Four Winged Dinosaur
Fossil hunters in China have discovered what may be one of the weirdest prehistoric species ever seen — a four-winged dinosaur that apparently glided from tree to tree.
The 128-million-year-old animal — called Microraptor gui, in honor of
Chinese paleontologist Gu Zhiwei — was about 2 1/2 feet long and had two
sets of feathered wings, with one set on its forelimbs and the other on
its hind legs.
Exactly where the creature fits into the evolution of birds and dinosaurs
is not clear. But researchers speculated that it developed around the same
time as or even later than the first two-wing, birdlike dinosaur,
Archaeopteryx, which is believed to have flown by actually flapping its
wings.
Paleontologists were intrigued by the discovery. They have seen gliding
dinosaurs before, but never one with feathers. And they have never seen a
four-winged dinosaur before.
"It would be a total oddity — the weirdest creature in the world of
dinosaurs and birds," said Luis Chiappe, a paleontologist at the Natural
History Museum of Los Angeles County who did not participate in the dig.
Scientists said the fossils — discovered in the Chinese province of Liaoning, northeast of Beijing, at a site that has yielded several
important specimens in recent years — revive a debate between two theories
of how dinosaurs might have evolved into birds.
One theory holds that some of these apparent bird ancestors learned to
flap their wings to power flight while they were gliding from tree to
tree. The other theory suggests they learned to fly by increasing their
running speed with their wings and taking off from the ground.
The latest find tends to support the gliding-in-trees theory.
"It's a phenomenal find," Chiappe said. "We don't have anything that
resembles this in the whole dinosaur and bird spectrum."
Details of the fossils appear in Thursday's issue of the journal Nature.
Paleontologist Xing Xu of the Institute of Vertebrate Paleontology and
Paleoanthropology at the Chinese Academy of Sciences described six fossils
with leg feathers arranged in a pattern similar to wing feathers in modern
birds.
"They are long and some have asymmetrical vanes like flight feathers," Xu
said.
The feathered legs amount to rear wings, Xu said. He speculated they could
have represented an intermediate stage of development before the emergence
of true flight powered by flapping the wings. Or, the feathered legs could
have been an evolutionary dead end, other researchers said.

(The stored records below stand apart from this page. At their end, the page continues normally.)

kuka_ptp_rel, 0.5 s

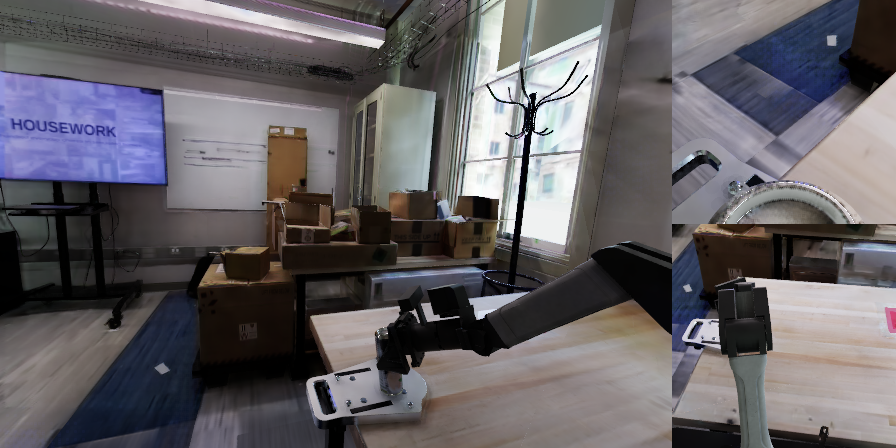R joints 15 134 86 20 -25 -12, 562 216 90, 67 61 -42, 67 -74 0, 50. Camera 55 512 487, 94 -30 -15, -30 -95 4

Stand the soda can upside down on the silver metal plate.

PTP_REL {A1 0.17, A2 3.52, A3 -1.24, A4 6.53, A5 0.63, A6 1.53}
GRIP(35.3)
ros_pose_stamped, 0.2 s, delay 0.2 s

Scientists believe Microraptor gui probably did not fly by flapping its
wings, because of the way the rear legs are set in the hip sockets and
because the rear legs probably would have encountered turbulence from
flapping front wings. That suggests instead that both sets of wings were
used just for gliding, Chiappe said.
Other scientists said the fossils add diversity to the story of flight,
even if they do not immediately provide answers.

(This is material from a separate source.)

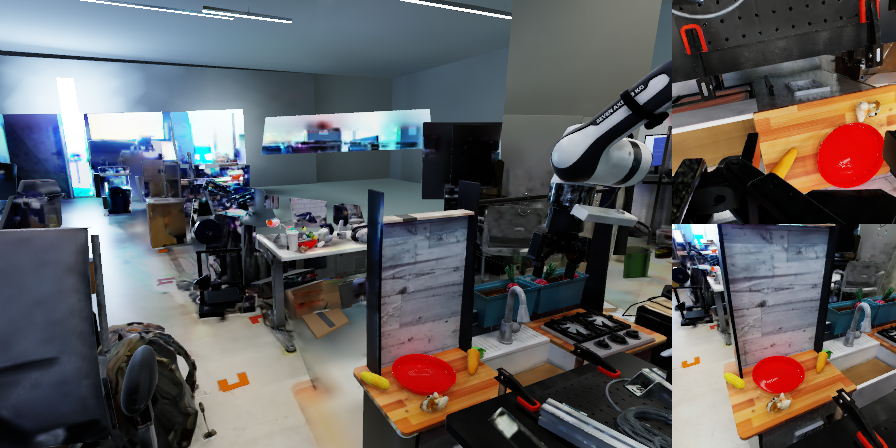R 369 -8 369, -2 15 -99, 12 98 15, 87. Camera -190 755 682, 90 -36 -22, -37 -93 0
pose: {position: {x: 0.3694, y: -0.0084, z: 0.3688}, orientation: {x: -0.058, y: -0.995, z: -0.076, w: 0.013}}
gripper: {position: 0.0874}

Ken Dial, head of a biological flight laboratory at the University of
Montana, said there is room for both gliding and flapping dinosaurs in
evolutionary history.
"Gliding represents a splendid example of convergent evolution," Dial
said. "We should not be surprised to unearth gliding dinosaurs as we have
numerous living-day examples of gliders in nearly all the vertebrate
groups — reptiles, mammals, birds and even parachuting amphibians."

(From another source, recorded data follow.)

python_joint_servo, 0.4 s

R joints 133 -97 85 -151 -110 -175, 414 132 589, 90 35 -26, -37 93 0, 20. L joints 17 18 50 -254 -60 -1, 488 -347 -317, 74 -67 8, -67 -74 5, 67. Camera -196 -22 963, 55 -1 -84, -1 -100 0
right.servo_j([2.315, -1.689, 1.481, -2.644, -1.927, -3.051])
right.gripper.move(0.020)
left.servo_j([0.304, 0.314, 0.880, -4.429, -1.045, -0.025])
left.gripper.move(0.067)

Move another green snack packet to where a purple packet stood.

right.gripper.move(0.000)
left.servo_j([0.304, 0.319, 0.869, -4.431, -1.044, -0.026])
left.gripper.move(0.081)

Last week, Dial reported in the journal Science that the way young birds
such as turkeys and quail use their wings suggests ancient birds
eventually learned to fly by running and flapping.
Paul Sereno, a University of Chicago paleontologist, said the best way to
determine whether Microraptor gui was an intermediate stage in bird
evolution or a dead end is to find other dinosaur fossils with feathered
legs.
Sereno called the Xu study a landmark paper but added: "Whether this
represents an intermediate form that all birds passed through is a
question that's going to be hotly debated."